Comparing Prior to Data

A key validation step in Bayesian parameterization: compare the prior distribution to observed data. If the prior assigns negligible probability to regions where data actually falls, the prior may need revision.

Prior-Data Conflict

When the prior and data disagree strongly, the posterior will be dominated by whichever has lower variance. A very tight prior that disagrees with data can effectively ignore the data – a clear signal to revisit prior specification.

sla_data <- traitsview |>
  filter(
    trait == "SLA",
    genus %in% c("Miscanthus", "Panicum"),
    !is.na(mean),
    checked >= 0
  ) |>
  pull(mean)

if (length(sla_data) > 10 && exists("prior_x") && exists("prior_y")) {
  ggplot() +
    geom_histogram(
      data = data.frame(sla = sla_data),
      aes(x = sla, y = after_stat(density)),
      bins = 30, fill = "steelblue", alpha = 0.6
    ) +
    geom_line(
      data = data.frame(x = prior_x, y = prior_y),
      aes(x, y),
      color = "#e74c3c", linewidth = 1, linetype = "dashed"
    ) +
    labs(
      title = "Prior vs. Observed SLA",
      subtitle = "Dashed red = prior distribution | Blue bars = observed data (Miscanthus + Panicum)",
      x = "SLA (m2/kg)",
      y = "Density"
    ) +
    xlim(0, 80) +
    theme_minimal(base_size = 12)
}

Figure 2: SLA: Prior distribution vs. observed data for bioenergy grasses

Extracting Data for a PFT

A common workflow: retrieve all trait data for species belonging to a given PFT.
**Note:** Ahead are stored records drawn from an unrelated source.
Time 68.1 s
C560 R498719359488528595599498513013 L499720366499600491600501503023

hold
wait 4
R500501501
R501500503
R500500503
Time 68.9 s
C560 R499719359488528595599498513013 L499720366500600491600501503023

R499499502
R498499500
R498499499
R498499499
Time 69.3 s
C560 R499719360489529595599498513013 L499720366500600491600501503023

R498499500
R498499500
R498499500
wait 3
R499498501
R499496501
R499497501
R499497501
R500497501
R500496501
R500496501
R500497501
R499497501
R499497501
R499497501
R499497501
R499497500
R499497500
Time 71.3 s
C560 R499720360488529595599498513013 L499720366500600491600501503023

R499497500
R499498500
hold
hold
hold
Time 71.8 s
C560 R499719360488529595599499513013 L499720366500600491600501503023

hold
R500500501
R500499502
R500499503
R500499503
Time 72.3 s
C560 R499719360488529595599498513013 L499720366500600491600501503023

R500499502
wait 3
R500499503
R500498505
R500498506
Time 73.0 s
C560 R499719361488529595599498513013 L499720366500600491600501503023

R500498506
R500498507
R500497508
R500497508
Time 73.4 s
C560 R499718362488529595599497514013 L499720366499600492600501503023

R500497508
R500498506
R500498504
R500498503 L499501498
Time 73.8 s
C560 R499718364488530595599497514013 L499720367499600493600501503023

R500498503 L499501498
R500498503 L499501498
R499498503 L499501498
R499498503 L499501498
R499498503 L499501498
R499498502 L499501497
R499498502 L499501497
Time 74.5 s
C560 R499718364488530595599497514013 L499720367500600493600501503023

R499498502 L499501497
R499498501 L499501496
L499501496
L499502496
get_pft_data <- function(pft_name, trait_name = NULL) {
  pft_ids <- pfts |>
    filter(grepl(pft_name, name, ignore.case = TRUE)) |>
    pull(id)

  if (length(pft_ids) == 0) {
    warning("PFT not found: ", pft_name)
    return(tibble())
  }

  spp_ids <- pfts_species |>
    filter(pft_id %in% pft_ids) |>
    pull(specie_id)

  result <- traitsview |>
    filter(species_id %in% spp_ids)

  if (!is.null(trait_name)) {
    result <- result |>
      filter(trait == trait_name)
  }

  result
}

willow_sla <- get_pft_data("salix", "SLA")
if (nrow(willow_sla) > 0) {
  summary(willow_sla$mean)
}

   Min. 1st Qu.  Median    Mean 3rd Qu.    Max. 
   7.14   10.40   11.54   12.43   13.32   26.40

Key Concepts Summary

Concept	Table(s)	Description
PFT definition	`pfts`	Named groupings of ecologically similar species
Species membership	`pfts_species`	Which species belong to which PFT
Prior specification	`priors`	Distribution family + parameters for each trait
PFT-Prior link	`pfts_priors`	Which priors apply to which PFT
Observed data	`traitsview`	Actual measurements for Bayesian updating

References

LeBauer, D. S., et al. (2018). BETYdb: a yield, trait, and ecosystem service database. GCB Bioenergy. doi:10.1111/gcbb.12420
LeBauer, D. S., et al. (2013). Facilitating feedbacks between field measurements and ecosystem models. Ecological Monographs, 83(2), 133–154.